A new porosity sensitivity framework is developed that effectively models the impact of diverse pore shapes and sizes on elastic properties, improving upon existing methods.

Findings

The method accurately predicts pore influence on elastic behavior.

It is validated on benchmark and real tomography-based geometries.

Demonstrates efficiency in a commercial 3D application.

Abstract

Significant progress has been made for assessing the influence of porosity on the performance metrics for cast components through various modeling techniques. However, a computationally efficient framework to account for porosity with various shapes and sizes is still lacking. The main contribution of this work is to address this limitation.
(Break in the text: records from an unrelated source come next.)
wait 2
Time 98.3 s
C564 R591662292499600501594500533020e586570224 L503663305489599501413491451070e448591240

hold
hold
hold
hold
Specifically, a novel porosity sensitivity method is proposed, which integrates the merits of topological sensitivity and shape sensitivity. While topological sensitivity approximates the first order change on the quantity of interest when an infinitesimally small spherical pore is inserted into a dense (no pore) structure, shape sensitivity estimates the subsequent change in the quantity when the small pore boundary is continuously perturbed to resemble the geometry reconstructed from tomography characterization data. In this method, an exterior problem is solved to explicitly formulate pore stress and strain fields as functions of shape scaling parameters. By neglecting higher order pore-to-pore interaction terms, the influence of multiple pores can be estimated through a linear approximation. The proposed method is first studied on a benchmark example to establish the impact of different pore parameters on the estimation accuracy. The method is then applied onto case studies where the pore geometry is either from tomography reconstruction or computer-generated representations. Efficiency and accuracy of the method are finally demonstrated using a commercial 3D application. The proposed method can be extended to other manufacturing (e.g., additive manufacturing) induced porosity problems.